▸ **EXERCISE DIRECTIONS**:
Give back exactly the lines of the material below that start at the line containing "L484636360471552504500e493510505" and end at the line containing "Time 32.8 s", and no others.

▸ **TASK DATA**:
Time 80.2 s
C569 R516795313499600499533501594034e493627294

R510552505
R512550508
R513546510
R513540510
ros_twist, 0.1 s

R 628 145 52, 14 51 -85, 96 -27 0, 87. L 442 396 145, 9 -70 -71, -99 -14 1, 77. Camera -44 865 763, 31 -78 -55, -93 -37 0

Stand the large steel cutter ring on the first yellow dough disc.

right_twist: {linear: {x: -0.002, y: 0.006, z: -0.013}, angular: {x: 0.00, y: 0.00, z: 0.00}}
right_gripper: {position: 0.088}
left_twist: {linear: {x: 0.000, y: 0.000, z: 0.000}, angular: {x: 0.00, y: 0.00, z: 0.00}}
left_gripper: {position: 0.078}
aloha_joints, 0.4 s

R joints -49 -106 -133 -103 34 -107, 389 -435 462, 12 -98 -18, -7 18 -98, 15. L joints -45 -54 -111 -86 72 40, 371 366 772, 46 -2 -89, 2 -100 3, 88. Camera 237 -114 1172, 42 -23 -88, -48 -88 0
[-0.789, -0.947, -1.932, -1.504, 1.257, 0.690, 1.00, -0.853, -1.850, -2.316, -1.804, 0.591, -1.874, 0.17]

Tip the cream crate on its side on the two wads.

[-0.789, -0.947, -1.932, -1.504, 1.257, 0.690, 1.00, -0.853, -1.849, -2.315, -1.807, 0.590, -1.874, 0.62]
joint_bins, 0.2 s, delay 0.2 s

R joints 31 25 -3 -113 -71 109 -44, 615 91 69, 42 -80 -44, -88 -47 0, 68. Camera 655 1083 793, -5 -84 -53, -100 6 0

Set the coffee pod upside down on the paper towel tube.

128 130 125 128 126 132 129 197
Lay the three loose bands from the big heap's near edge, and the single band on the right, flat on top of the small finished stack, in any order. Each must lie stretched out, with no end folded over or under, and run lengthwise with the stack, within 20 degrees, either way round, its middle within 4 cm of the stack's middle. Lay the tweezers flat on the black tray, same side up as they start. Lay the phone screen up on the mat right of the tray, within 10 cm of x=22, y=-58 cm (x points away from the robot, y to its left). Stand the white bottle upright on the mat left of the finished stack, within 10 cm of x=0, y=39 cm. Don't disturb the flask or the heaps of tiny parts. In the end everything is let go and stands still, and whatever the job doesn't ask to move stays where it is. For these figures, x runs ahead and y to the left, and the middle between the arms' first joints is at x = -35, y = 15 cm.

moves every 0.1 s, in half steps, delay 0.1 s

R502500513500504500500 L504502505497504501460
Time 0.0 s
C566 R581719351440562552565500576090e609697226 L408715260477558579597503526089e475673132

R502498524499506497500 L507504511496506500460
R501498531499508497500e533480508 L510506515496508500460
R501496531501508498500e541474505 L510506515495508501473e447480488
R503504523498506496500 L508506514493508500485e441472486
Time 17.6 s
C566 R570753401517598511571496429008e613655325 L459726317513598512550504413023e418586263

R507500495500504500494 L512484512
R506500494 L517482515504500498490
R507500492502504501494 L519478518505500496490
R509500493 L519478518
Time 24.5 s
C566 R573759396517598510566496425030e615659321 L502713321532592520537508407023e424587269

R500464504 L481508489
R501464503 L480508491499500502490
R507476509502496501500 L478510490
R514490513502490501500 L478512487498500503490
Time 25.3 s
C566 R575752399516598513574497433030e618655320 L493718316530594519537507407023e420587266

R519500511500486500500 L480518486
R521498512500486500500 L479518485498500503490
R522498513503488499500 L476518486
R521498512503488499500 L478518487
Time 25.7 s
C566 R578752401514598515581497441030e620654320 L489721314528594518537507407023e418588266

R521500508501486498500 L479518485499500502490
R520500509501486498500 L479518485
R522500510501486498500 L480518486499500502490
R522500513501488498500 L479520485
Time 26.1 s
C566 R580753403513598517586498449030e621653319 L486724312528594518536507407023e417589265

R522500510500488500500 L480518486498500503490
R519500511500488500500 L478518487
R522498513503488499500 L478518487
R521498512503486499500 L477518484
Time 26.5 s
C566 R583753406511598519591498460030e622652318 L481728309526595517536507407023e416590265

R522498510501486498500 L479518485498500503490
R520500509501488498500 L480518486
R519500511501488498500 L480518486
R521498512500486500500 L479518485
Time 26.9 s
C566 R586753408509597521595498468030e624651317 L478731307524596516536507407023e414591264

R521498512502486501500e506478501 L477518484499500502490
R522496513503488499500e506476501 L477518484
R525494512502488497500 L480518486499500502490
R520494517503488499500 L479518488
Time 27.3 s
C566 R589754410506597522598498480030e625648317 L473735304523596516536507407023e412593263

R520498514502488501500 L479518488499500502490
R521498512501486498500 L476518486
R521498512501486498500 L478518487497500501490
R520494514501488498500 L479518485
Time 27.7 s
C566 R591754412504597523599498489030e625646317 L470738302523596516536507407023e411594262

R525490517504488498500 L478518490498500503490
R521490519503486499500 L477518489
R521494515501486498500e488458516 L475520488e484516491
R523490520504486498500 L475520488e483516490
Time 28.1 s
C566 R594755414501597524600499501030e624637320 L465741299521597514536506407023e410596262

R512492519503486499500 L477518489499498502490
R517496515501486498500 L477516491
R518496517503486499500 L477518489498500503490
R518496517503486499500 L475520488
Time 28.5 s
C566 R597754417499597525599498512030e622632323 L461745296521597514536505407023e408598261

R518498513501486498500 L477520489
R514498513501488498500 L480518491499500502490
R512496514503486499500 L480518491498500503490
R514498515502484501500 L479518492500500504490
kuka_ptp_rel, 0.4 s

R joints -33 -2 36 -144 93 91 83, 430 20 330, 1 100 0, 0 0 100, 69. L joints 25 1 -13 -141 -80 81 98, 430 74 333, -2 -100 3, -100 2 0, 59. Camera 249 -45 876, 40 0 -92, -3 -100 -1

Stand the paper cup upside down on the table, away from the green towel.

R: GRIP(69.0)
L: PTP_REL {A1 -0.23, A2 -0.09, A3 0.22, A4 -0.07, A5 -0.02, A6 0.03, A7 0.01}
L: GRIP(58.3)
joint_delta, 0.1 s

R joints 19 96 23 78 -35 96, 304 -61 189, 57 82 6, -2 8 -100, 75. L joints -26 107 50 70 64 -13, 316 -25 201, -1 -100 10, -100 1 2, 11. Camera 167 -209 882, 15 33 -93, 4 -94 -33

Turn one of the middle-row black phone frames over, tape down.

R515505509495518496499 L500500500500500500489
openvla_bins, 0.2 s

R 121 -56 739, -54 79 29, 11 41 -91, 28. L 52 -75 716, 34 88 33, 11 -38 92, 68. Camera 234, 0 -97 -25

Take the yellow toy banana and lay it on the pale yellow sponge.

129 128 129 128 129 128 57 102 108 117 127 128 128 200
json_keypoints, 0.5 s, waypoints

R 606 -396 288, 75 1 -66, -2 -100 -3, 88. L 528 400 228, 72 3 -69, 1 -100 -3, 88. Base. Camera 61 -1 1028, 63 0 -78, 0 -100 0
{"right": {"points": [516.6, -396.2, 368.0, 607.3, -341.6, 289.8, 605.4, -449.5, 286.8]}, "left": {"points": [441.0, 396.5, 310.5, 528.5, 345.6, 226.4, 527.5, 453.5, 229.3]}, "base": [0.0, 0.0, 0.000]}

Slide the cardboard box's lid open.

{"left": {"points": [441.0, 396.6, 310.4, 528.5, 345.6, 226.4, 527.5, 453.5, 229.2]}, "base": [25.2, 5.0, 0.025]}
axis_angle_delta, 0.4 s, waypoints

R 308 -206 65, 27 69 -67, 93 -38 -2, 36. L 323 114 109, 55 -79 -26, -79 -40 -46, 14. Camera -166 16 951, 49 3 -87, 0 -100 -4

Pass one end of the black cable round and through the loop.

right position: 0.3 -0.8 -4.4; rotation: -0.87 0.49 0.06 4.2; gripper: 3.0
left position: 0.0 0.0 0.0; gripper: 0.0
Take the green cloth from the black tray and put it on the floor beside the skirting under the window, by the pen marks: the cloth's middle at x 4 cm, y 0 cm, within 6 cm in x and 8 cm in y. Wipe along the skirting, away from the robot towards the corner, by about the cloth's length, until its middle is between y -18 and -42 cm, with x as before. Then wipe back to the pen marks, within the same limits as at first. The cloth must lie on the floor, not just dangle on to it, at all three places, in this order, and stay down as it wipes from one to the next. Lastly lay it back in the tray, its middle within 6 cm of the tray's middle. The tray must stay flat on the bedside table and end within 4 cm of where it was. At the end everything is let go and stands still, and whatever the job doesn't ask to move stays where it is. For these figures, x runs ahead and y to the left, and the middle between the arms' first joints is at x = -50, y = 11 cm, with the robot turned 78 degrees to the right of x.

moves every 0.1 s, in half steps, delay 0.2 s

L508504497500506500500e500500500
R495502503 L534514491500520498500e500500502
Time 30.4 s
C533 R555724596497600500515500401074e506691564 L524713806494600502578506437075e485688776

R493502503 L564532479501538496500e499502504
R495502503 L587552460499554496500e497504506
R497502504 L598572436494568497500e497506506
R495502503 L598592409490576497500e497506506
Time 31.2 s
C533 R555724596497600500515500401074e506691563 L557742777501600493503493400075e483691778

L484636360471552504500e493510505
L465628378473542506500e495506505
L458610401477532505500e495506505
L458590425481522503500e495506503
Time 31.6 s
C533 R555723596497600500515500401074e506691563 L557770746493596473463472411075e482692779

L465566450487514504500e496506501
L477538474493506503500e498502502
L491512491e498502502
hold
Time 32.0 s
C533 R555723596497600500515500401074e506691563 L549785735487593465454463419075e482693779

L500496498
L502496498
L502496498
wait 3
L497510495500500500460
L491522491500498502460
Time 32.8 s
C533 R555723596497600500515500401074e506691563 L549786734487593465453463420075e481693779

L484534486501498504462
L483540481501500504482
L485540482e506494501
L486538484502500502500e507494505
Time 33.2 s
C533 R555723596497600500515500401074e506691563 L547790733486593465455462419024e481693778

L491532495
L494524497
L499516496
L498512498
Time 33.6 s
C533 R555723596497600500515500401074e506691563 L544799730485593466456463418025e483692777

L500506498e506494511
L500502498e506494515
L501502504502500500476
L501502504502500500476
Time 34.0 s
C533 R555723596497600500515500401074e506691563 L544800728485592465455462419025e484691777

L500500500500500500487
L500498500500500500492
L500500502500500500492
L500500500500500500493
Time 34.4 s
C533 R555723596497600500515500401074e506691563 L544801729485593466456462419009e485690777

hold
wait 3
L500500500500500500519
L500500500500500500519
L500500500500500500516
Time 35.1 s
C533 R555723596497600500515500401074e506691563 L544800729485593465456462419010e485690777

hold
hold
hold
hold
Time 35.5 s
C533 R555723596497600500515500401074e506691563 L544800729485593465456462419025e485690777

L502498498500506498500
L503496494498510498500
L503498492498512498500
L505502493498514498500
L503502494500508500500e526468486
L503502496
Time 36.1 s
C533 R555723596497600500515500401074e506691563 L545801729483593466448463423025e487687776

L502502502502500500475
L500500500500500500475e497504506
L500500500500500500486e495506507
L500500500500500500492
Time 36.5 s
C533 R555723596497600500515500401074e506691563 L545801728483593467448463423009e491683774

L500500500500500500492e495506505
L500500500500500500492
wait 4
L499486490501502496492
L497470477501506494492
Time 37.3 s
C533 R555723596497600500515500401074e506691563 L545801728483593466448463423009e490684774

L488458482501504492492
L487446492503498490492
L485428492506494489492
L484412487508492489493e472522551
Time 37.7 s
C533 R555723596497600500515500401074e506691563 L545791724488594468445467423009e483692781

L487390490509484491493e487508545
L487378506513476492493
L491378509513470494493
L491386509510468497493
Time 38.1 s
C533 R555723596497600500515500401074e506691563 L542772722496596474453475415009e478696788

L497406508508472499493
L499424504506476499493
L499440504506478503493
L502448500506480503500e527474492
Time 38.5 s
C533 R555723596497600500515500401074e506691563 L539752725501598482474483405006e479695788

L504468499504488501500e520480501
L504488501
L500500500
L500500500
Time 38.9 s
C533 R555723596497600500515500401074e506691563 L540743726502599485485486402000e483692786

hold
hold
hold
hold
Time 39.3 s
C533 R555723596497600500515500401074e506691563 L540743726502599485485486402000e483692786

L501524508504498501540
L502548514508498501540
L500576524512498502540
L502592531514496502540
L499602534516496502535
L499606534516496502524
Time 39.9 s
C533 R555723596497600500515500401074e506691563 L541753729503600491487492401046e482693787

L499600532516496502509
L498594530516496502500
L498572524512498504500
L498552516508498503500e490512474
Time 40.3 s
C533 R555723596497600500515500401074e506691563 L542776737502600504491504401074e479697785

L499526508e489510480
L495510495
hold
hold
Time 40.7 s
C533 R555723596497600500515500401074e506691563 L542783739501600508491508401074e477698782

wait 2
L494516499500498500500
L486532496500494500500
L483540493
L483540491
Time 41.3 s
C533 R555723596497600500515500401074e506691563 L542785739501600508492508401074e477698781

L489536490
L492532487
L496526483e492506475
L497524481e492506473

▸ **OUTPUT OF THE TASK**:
L484636360471552504500e493510505
L465628378473542506500e495506505
L458610401477532505500e495506505
L458590425481522503500e495506503
Time 31.6 s
C533 R555723596497600500515500401074e506691563 L557770746493596473463472411075e482692779

L465566450487514504500e496506501
L477538474493506503500e498502502
L491512491e498502502
hold
Time 32.0 s
C533 R555723596497600500515500401074e506691563 L549785735487593465454463419075e482693779

L500496498
L502496498
L502496498
wait 3
L497510495500500500460
L491522491500498502460
Time 32.8 s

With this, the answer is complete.